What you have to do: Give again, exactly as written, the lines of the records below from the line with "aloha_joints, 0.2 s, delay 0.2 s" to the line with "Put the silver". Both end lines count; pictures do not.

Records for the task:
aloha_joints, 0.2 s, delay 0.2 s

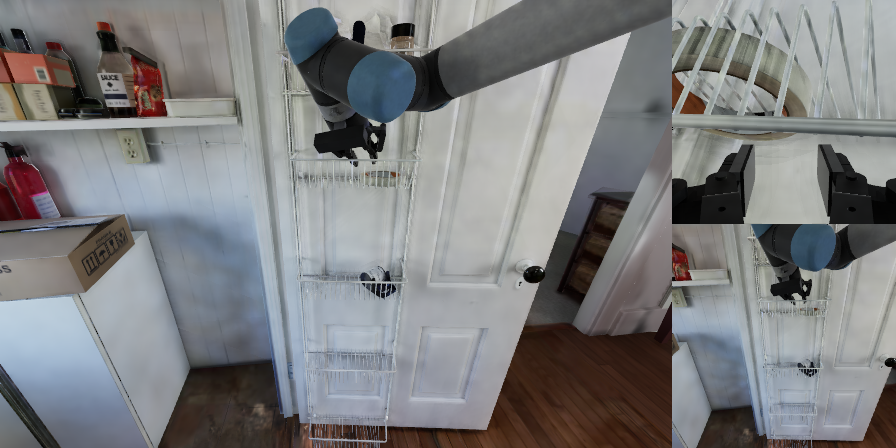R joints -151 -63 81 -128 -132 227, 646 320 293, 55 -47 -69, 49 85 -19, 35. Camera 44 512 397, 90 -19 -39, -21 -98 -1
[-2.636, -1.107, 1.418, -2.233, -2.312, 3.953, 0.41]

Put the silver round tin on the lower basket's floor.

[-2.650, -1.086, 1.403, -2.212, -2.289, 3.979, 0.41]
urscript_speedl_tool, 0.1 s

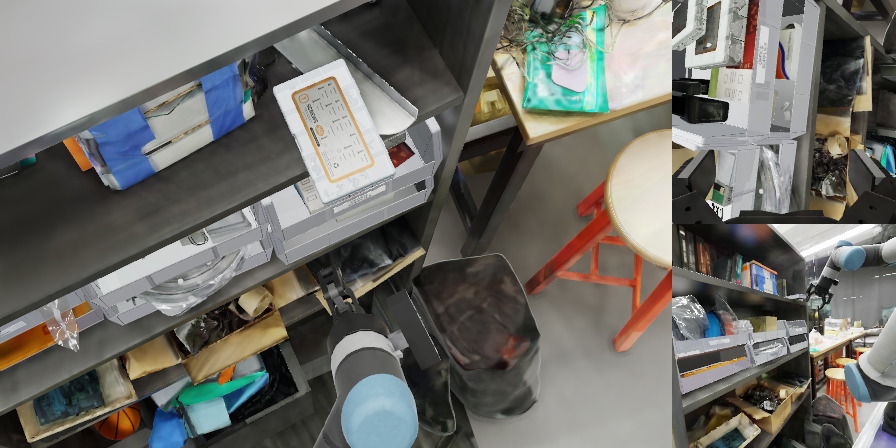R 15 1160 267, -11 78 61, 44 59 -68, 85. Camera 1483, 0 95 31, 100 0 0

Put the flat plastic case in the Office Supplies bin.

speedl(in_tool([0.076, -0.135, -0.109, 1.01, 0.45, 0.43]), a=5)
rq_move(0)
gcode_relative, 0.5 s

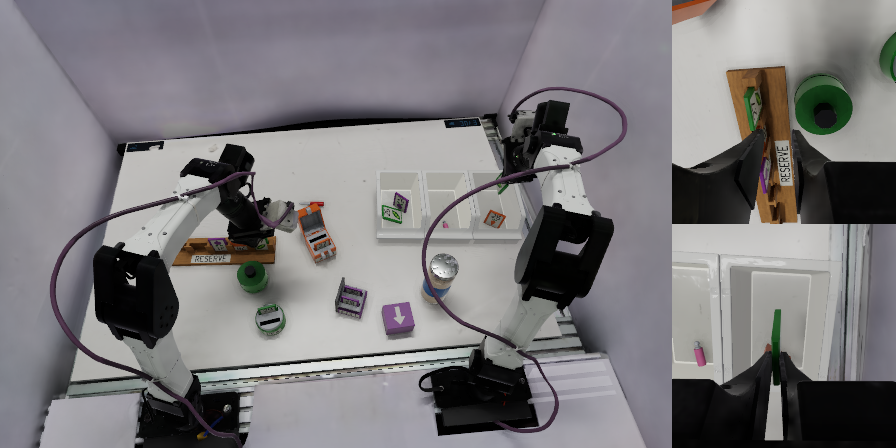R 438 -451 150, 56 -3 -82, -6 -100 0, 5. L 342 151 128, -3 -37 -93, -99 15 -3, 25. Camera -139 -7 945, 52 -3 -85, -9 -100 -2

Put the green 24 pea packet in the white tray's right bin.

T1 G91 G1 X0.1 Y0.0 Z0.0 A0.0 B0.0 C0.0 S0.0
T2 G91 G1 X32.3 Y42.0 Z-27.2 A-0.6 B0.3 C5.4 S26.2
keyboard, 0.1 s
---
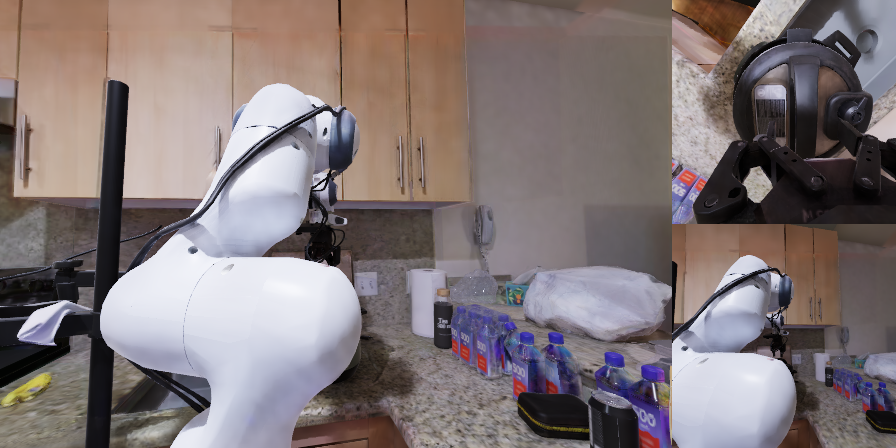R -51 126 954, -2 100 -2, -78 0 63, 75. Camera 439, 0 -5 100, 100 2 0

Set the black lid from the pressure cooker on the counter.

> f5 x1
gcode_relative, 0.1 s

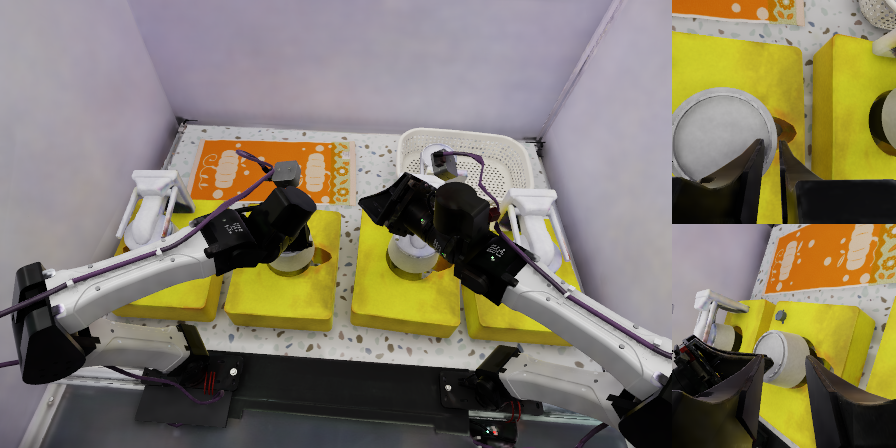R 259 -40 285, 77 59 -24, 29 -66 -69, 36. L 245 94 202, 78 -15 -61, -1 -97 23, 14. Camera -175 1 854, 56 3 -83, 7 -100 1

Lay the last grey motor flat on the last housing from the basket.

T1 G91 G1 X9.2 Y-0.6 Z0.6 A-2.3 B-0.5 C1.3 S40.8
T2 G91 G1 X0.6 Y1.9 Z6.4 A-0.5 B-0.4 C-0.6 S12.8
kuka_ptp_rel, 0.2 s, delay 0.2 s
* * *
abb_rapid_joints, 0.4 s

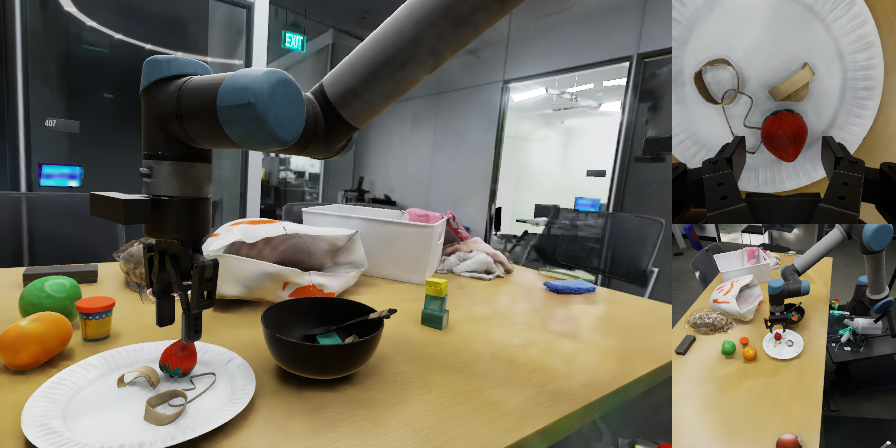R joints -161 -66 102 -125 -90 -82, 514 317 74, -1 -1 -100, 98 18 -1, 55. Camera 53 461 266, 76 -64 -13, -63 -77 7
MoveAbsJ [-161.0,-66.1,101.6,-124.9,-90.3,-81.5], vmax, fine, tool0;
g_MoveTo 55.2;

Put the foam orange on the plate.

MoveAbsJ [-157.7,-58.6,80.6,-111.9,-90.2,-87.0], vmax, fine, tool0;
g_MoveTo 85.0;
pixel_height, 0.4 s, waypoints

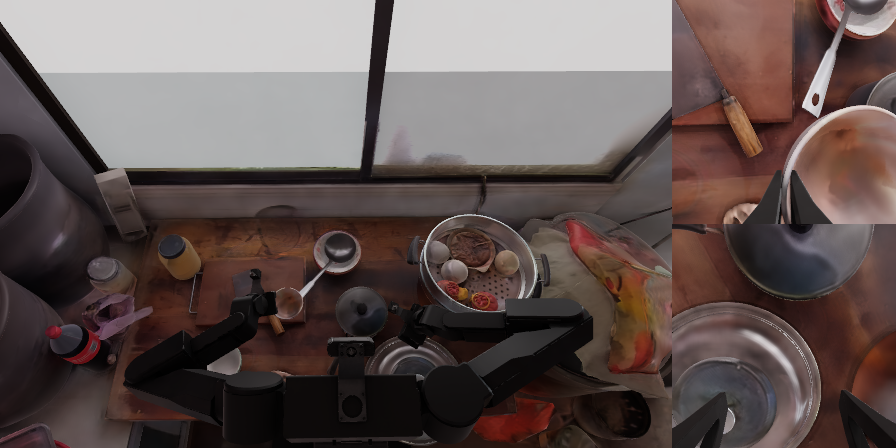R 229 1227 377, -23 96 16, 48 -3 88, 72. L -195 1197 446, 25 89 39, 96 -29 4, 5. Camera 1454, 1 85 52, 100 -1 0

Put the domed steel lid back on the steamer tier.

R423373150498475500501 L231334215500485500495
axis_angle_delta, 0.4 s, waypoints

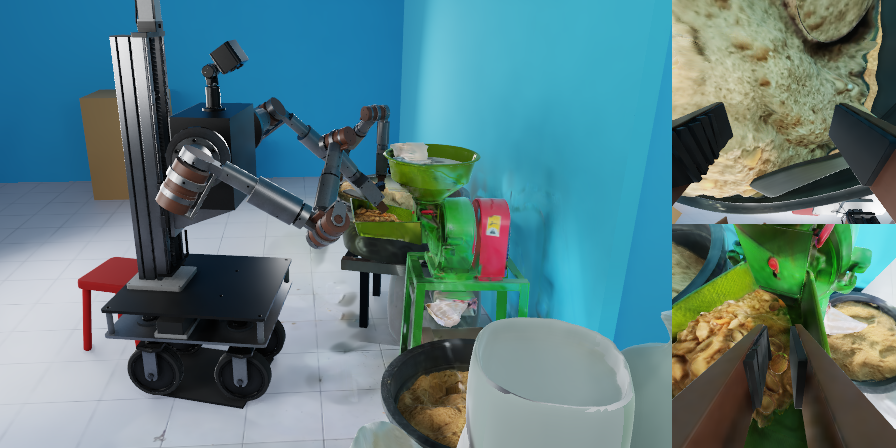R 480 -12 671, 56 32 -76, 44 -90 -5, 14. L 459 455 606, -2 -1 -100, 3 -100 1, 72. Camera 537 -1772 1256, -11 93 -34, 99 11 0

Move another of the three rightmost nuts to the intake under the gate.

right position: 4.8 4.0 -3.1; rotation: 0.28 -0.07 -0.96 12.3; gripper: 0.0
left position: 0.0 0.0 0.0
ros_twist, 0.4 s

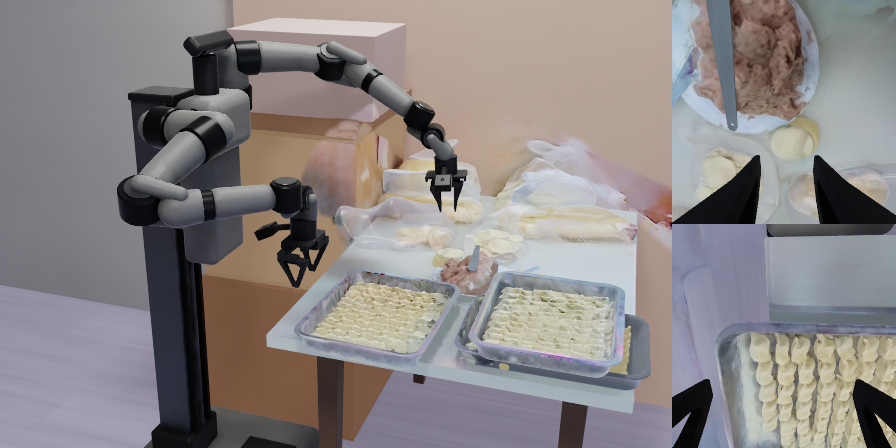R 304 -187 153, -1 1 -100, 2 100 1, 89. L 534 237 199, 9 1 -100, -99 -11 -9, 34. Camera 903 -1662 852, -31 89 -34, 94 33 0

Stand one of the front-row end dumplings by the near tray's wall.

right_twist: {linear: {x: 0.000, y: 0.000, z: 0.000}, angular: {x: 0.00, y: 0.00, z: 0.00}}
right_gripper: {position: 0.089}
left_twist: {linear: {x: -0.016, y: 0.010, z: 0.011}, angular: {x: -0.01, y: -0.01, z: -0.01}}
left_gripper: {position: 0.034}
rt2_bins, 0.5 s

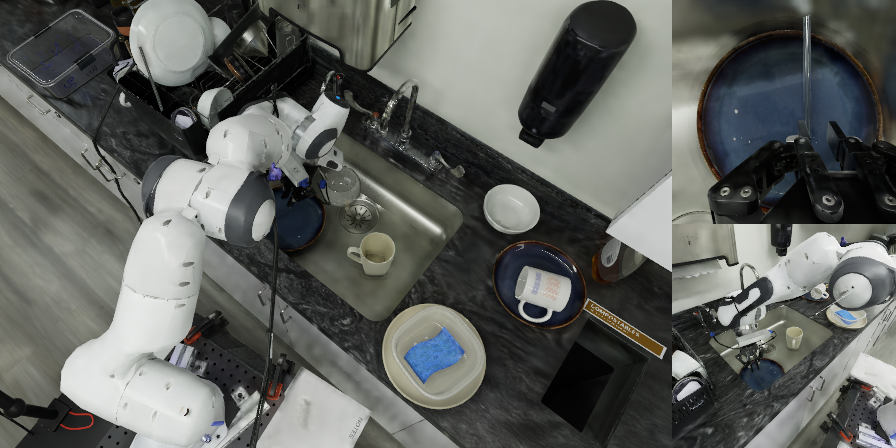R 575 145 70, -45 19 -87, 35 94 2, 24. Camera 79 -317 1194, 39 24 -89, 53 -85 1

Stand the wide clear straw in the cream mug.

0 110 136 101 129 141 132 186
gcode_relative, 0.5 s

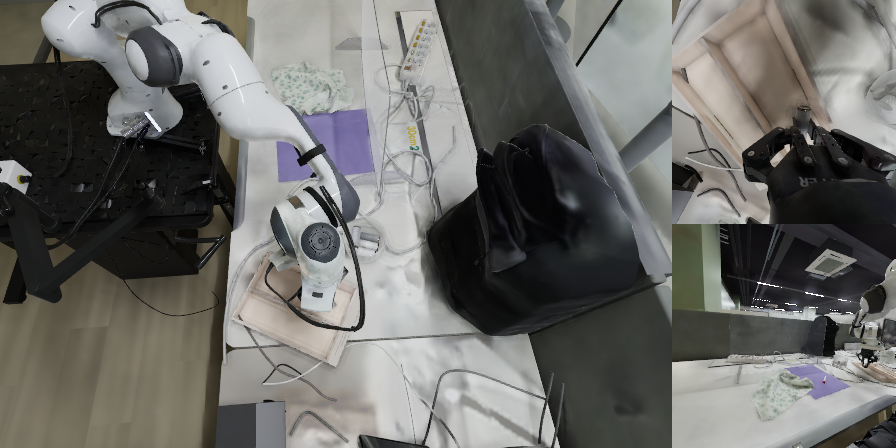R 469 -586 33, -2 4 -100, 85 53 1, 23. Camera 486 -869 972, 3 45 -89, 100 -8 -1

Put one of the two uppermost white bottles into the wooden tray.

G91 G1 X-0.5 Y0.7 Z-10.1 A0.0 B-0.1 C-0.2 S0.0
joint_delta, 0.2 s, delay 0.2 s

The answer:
aloha_joints, 0.2 s, delay 0.2 s

R joints -151 -63 81 -128 -132 227, 646 320 293, 55 -47 -69, 49 85 -19, 35. Camera 44 512 397, 90 -19 -39, -21 -98 -1
[-2.636, -1.107, 1.418, -2.233, -2.312, 3.953, 0.41]

Put the silver round tin on the lower basket's floor.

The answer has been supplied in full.